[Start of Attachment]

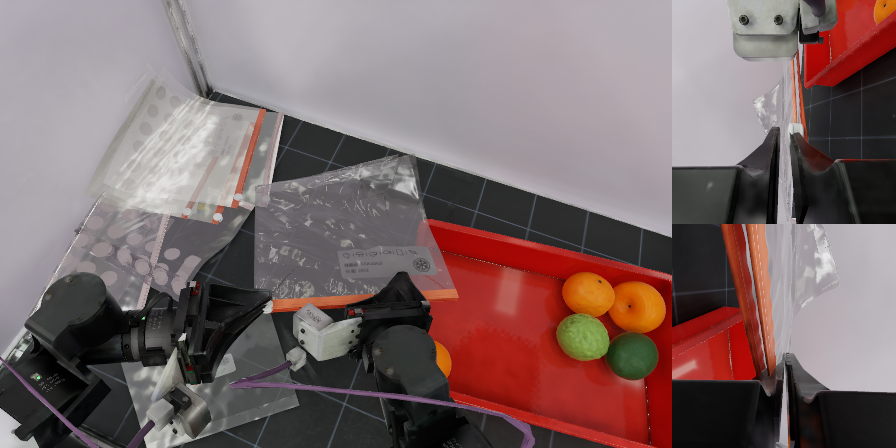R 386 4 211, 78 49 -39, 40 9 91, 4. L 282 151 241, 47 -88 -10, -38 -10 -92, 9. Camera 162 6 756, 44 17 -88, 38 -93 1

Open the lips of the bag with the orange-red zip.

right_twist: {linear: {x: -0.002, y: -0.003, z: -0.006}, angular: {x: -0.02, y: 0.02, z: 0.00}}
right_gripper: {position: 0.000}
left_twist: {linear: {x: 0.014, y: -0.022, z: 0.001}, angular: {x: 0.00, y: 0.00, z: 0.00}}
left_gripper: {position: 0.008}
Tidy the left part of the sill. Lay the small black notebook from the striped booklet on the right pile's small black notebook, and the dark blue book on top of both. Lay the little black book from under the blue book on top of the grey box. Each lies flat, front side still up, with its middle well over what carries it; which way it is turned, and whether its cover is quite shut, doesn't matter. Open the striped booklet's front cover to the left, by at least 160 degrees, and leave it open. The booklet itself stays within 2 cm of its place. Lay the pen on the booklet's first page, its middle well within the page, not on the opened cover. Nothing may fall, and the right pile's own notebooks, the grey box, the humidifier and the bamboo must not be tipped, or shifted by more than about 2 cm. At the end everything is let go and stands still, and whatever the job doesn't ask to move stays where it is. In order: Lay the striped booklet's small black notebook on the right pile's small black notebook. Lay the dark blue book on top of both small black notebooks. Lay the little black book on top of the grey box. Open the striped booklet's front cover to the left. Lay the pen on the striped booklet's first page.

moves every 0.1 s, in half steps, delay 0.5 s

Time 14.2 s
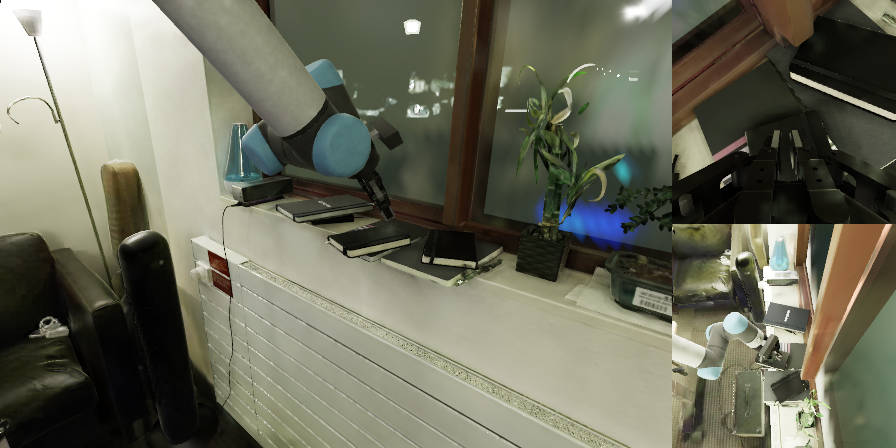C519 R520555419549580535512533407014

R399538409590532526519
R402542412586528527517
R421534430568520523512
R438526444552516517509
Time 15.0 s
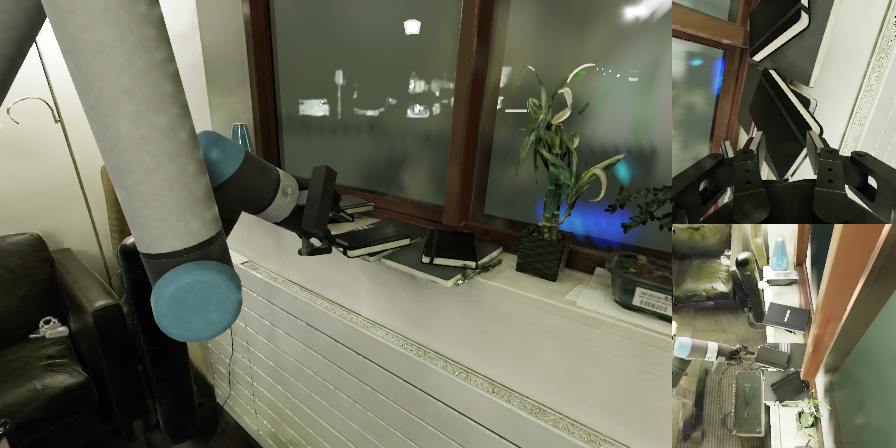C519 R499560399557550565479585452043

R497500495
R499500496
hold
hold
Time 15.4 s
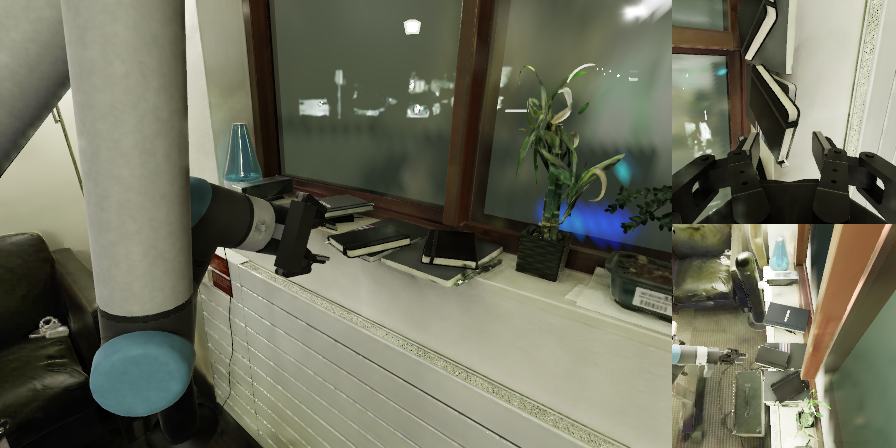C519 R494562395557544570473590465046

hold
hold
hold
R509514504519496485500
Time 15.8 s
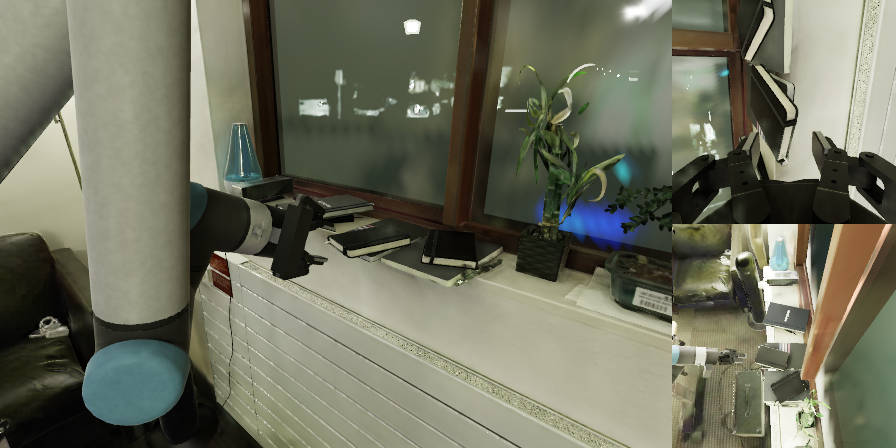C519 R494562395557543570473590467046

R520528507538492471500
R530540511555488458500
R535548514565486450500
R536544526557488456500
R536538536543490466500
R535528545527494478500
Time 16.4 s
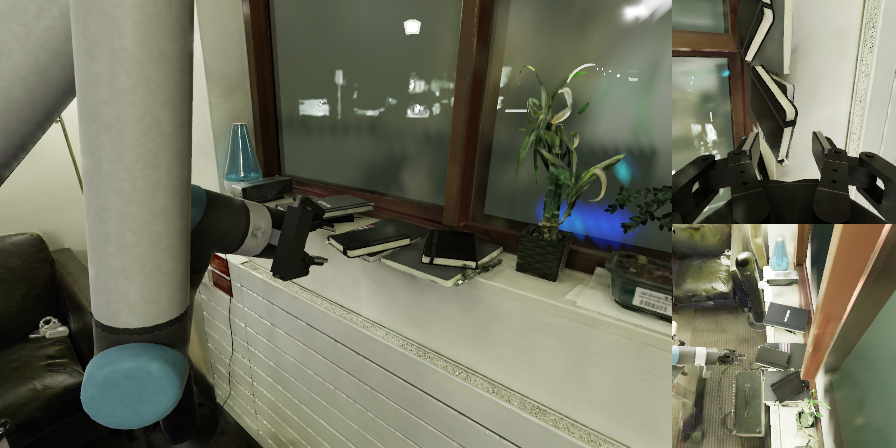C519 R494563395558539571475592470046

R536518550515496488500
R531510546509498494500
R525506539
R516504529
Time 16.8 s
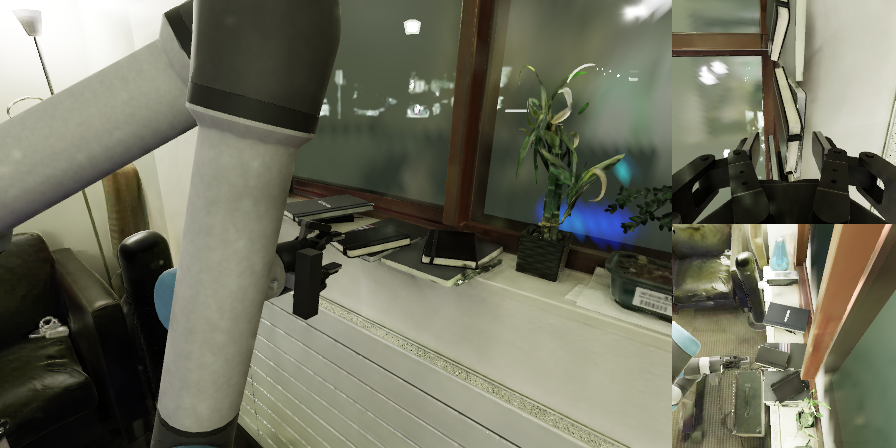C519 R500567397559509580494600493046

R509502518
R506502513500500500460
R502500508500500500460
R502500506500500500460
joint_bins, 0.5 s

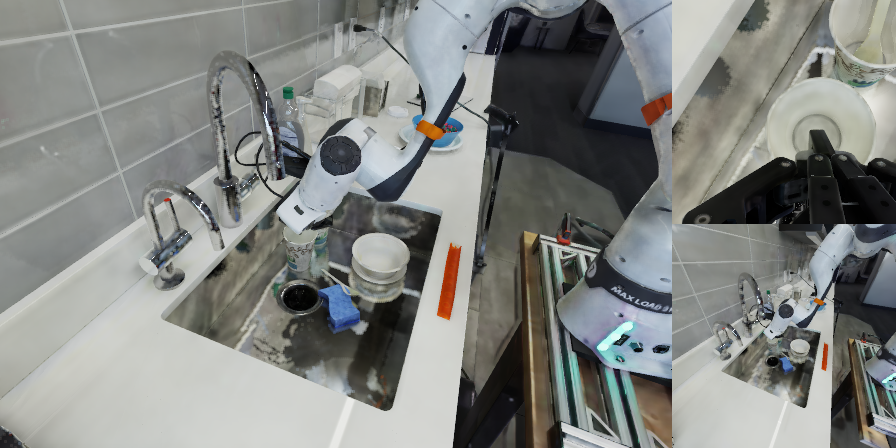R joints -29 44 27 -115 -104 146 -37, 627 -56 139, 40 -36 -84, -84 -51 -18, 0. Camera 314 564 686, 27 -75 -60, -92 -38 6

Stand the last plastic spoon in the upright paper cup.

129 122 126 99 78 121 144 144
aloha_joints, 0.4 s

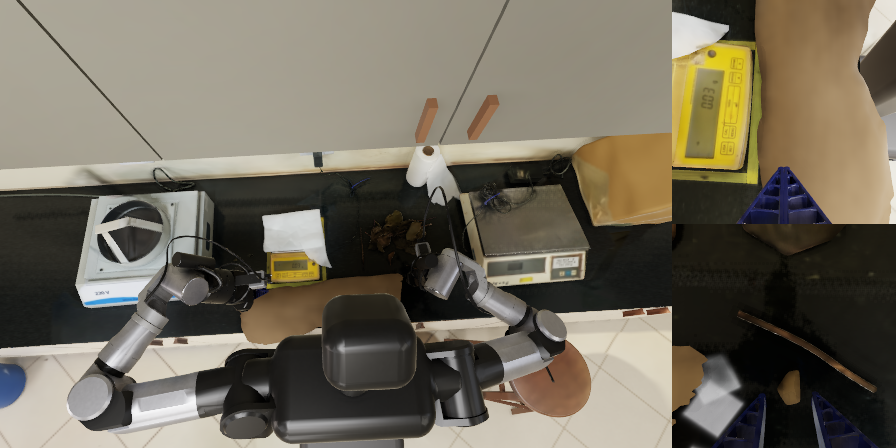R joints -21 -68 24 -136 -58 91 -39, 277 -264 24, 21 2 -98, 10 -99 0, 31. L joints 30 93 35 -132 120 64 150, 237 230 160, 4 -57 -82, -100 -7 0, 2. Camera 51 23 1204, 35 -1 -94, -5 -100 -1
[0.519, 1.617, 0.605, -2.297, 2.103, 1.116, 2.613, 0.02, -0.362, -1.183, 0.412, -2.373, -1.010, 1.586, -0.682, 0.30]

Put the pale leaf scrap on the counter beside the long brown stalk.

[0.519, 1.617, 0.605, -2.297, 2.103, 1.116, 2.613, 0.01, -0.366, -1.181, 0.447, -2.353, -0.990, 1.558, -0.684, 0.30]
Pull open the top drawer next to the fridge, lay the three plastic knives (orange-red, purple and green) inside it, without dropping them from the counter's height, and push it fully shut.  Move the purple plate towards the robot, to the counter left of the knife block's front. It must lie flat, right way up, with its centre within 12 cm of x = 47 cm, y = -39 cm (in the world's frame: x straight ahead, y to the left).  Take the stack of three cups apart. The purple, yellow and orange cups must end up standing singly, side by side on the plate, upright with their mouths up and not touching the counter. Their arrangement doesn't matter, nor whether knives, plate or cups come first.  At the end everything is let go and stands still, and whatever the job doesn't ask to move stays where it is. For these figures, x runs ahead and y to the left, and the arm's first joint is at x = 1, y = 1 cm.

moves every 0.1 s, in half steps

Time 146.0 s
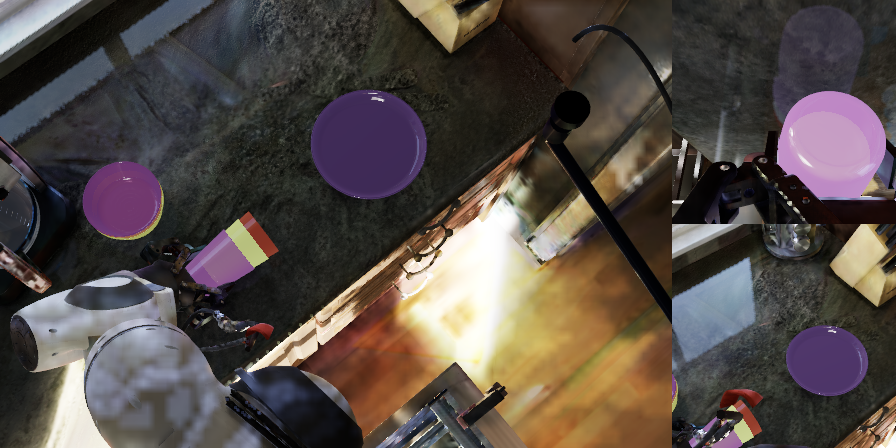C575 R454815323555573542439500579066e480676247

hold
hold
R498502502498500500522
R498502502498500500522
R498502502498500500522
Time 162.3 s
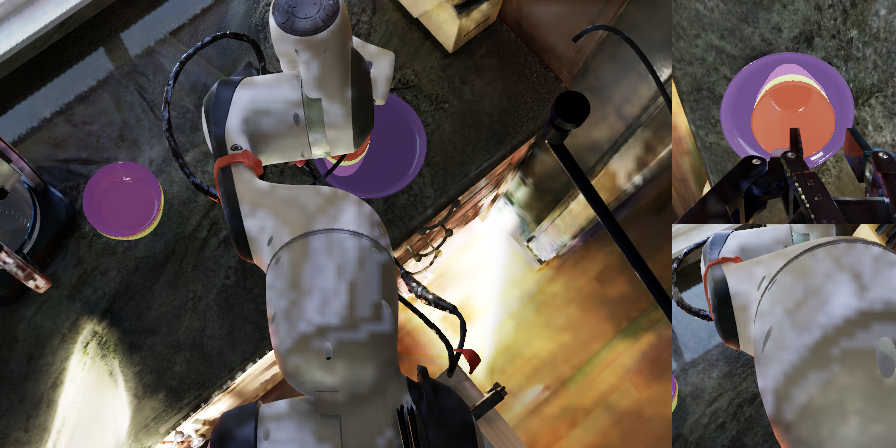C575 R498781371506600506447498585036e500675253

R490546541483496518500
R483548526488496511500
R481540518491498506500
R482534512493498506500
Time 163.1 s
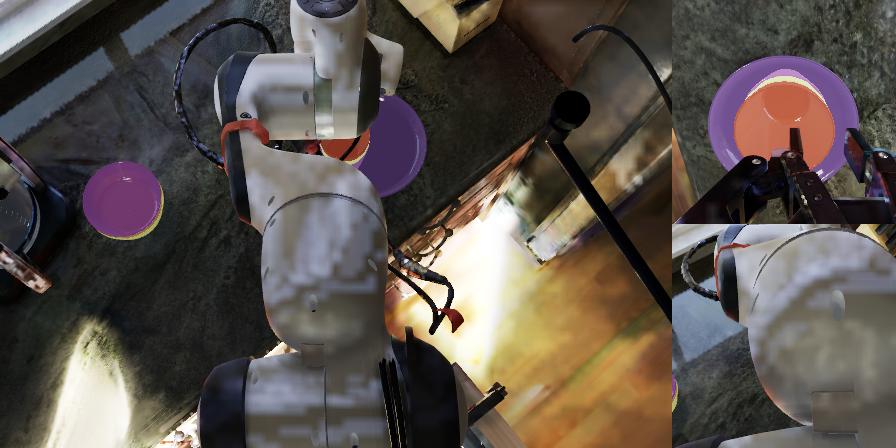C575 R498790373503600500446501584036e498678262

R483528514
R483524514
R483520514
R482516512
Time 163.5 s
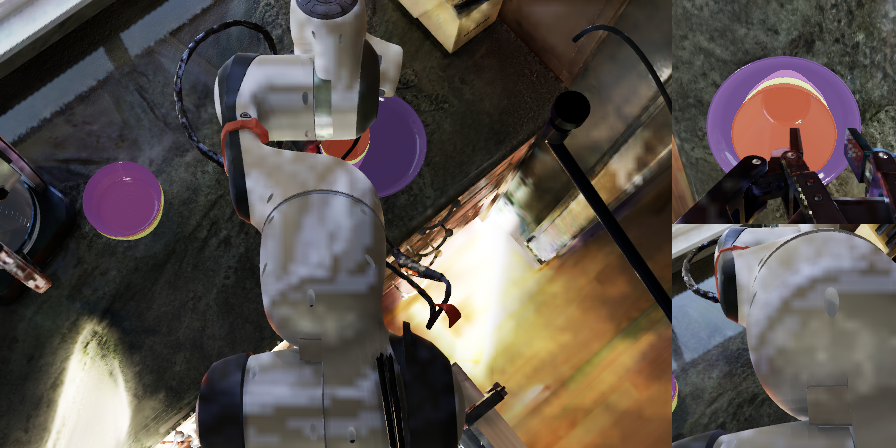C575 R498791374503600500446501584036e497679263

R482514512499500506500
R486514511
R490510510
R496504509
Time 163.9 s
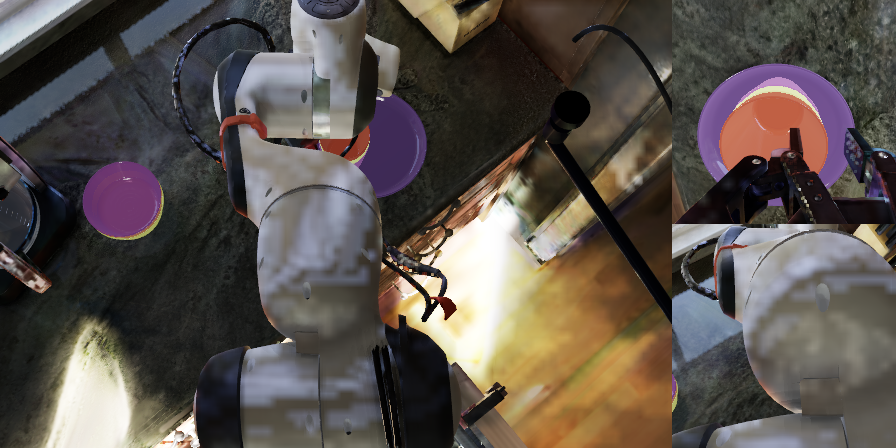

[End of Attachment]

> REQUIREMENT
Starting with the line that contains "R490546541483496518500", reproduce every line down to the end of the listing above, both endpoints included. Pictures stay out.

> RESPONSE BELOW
R490546541483496518500
R483548526488496511500
R481540518491498506500
R482534512493498506500
Time 163.1 s
C575 R498790373503600500446501584036e498678262

R483528514
R483524514
R483520514
R482516512
Time 163.5 s
C575 R498791374503600500446501584036e497679263

R482514512499500506500
R486514511
R490510510
R496504509
Time 163.9 s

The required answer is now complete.